Вон Спаситель: родился в яслях,
где лишь иней махрился в щелях.
да ослицы дрожали в соплях.
То есть – слёзы, и свары, и срам,
и морковки плешивая грядка –
катапультой сработали там
в пустоту, но иного порядка.
Прикасаясь устами к устам,
отвратил меня кровный бедлам,
чтобы впредь – неповадно ногам.
Долго я согревалась во льду,
словно устрица перед банкетом,
добавляя для понта звезду
кабакам с негритянским балетом,
здравый смысл поправ на корню.
И кипела сисястая ню:
моё имя синело в меню.
После – звёзды голландских глициний
забивал сорняками Рунет,
и я буквы крала из латыни,
на замок заперев кабинет.
И с кувшином (долблёною дыней)
за водой отправлялась в пустыню,
где мне в кайф миражи и поныне.
А на старте – лишь пар от помоев,
вечер, кладбище старческих лиц,
но зато я в затёртых обоях
зрила лики невиданных птиц.
И олени брели к водопою,
прячась в коврике, что надо мною
их спасал домотканой ценою.
Но, сначала, девчонкой в Сезаме,
погибала зазря красота,
льнули к дауну финские сани,
и в нокдаун вела немота.
Дифтерит, синяки под глазам…
Цыц, Багрицкий!
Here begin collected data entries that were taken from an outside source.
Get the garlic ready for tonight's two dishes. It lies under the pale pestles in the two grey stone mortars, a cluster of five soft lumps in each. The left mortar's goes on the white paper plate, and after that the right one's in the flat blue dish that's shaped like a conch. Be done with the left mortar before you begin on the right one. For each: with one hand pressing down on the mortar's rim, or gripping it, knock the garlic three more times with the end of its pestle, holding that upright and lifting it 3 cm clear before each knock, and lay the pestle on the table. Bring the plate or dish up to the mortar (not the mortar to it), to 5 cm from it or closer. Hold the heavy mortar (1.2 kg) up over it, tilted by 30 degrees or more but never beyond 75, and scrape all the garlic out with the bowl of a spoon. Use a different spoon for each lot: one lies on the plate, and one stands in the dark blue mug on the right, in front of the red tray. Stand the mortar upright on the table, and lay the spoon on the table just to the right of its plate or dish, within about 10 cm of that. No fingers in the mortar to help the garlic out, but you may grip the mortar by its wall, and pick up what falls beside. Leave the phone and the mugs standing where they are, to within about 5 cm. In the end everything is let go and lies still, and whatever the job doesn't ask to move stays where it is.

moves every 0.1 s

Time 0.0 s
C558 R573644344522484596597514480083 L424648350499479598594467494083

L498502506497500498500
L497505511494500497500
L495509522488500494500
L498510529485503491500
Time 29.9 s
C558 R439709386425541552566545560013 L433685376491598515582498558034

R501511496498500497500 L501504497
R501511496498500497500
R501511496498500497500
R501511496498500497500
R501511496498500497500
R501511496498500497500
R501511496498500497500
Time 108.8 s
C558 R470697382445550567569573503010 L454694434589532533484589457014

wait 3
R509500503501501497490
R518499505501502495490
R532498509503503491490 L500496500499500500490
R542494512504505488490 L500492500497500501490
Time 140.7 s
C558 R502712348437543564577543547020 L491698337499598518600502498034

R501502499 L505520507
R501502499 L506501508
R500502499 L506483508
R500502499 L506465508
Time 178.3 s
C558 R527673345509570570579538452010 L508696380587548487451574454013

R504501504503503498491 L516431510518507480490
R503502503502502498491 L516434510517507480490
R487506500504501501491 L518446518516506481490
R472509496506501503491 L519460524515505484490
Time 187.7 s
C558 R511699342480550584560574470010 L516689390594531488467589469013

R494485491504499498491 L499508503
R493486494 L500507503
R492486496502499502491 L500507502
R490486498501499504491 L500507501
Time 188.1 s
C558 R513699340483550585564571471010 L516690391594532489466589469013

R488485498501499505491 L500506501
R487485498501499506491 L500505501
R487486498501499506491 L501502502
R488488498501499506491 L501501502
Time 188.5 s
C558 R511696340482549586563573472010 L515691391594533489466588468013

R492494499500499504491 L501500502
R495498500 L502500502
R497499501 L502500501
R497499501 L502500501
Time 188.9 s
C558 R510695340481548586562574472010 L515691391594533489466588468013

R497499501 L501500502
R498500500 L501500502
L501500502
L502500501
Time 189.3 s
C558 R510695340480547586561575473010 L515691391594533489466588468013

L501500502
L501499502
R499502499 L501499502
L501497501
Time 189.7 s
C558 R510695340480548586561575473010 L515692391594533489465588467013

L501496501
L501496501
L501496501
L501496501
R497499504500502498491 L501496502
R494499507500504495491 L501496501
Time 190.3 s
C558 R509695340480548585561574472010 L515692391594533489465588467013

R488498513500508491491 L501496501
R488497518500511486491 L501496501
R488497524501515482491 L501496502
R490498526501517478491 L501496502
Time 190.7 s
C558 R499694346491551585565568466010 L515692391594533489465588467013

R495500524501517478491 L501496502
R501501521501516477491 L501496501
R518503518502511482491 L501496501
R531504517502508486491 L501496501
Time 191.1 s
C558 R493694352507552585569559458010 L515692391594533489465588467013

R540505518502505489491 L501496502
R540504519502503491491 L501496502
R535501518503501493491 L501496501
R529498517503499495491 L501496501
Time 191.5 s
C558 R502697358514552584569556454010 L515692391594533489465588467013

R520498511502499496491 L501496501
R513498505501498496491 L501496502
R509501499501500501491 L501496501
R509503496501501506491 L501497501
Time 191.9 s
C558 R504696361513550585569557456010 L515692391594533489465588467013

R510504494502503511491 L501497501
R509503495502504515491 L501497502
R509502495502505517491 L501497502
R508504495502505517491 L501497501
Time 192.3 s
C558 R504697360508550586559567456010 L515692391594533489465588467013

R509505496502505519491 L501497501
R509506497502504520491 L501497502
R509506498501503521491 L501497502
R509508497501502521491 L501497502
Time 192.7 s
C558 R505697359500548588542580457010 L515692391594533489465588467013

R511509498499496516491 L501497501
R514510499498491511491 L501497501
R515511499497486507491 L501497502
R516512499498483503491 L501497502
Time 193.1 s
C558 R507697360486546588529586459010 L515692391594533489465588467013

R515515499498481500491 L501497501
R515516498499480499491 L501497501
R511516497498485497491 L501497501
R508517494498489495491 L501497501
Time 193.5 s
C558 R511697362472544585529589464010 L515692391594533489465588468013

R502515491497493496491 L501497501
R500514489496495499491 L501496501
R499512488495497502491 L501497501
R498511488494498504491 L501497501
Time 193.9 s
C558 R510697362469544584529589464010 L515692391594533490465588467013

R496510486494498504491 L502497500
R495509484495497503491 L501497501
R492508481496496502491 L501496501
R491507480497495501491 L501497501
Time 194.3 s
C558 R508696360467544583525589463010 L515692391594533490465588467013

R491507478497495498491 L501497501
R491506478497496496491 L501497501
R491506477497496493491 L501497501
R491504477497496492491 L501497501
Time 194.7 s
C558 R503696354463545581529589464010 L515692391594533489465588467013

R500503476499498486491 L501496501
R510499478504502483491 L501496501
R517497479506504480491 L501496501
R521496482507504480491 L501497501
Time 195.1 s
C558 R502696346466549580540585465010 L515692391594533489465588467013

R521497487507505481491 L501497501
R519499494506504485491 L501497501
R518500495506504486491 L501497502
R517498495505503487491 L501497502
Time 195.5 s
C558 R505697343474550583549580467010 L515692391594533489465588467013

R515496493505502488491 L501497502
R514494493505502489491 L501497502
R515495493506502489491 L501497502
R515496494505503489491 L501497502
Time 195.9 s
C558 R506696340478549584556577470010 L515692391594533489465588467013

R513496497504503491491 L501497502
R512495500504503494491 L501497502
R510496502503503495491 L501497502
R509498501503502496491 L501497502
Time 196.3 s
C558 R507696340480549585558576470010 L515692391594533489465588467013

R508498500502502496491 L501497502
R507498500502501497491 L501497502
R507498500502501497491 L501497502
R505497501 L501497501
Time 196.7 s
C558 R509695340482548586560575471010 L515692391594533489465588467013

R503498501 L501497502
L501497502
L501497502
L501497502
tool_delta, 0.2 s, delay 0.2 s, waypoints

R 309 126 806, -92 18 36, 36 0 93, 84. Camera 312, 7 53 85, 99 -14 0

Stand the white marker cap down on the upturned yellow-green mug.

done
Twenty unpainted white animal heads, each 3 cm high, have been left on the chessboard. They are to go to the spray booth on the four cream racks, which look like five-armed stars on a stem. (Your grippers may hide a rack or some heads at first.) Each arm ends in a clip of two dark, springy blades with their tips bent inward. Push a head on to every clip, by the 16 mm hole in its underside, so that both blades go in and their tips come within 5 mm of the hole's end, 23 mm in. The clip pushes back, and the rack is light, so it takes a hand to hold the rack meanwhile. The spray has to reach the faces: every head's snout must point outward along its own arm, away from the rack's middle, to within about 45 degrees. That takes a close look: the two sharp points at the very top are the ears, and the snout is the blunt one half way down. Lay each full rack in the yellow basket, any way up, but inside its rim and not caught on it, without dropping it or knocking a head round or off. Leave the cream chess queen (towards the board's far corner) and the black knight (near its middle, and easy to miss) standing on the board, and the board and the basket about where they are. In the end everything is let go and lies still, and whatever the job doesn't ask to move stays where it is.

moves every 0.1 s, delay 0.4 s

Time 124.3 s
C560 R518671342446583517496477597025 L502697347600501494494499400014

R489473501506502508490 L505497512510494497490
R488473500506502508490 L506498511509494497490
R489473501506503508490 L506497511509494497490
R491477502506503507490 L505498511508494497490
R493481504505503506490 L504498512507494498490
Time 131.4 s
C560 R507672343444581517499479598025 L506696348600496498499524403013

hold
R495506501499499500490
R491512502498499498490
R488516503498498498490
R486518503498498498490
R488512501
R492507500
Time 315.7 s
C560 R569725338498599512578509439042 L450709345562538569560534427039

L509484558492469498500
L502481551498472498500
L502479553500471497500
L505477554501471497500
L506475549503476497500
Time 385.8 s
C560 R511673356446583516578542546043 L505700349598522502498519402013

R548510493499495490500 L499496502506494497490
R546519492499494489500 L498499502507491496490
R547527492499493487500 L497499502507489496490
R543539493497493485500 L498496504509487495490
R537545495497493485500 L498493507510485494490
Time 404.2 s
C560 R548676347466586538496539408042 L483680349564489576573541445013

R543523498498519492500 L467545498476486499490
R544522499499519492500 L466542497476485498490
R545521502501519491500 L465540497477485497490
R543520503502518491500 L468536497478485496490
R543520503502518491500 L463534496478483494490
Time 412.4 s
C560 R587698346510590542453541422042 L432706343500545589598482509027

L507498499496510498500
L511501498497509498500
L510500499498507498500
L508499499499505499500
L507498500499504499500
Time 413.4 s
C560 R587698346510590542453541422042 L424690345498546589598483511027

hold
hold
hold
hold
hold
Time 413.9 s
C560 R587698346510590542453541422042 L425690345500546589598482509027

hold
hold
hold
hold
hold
Мы сами с усами –
идиш, вши, нищета.
ПУТЬ
(Я ВЕРНУЛАСЬ В МОЙ ГОРОД)
питерская песенка
Плывёт хозяйкой чайка-пташечка
на отшвартованном борту.
На мне тельняшечка-рубашечка
и зубы белые во рту.
Ох, паруса мои, обновочки!
Бурлит шампанское в реке.
На сердце сплошь татуировочки –
Все на нерусском языке.
– К чему – музычка подзаборная,
блатняцкий лагерный стилёк?
– Так ведь загробье забугорное –
за Стиксом, чуть наискосок…
Ох, паруса мои, обновочки!
Бурлит шампанское в реке.
На сердце сплошь татуировочки –
Все на нерусском языке.
Подельнички, мир праху вашему!
Кому спасибо ввек должна,
свой лоб рассаживая заживо? –
За всех вернулась я одна.
Ох, паруса мои, обновочки!
Бурлит шампанское в реке.
На сердце сплошь татуировочки –
Все на нерусском языке.
А триколорную полосочку
полощет по ветру флагшток…
Невы свинцовую причёсочку
целую в каждый завиток…
Ох, паруса мои, обновочки!
Бурлит шампанское в реке.
На сердце сплошь татуировочки –
Все на нерусском языке.
October, 2009
* Жизнь приводит вас и окружающих к серьёзным повреждениям. Жизнь смертельна. Ваш домашний врач или аптекарь могут помочь вам освободиться от этой вредной привычки. (Чуть изменённая надпись на сигаретной пачке. — Автор.)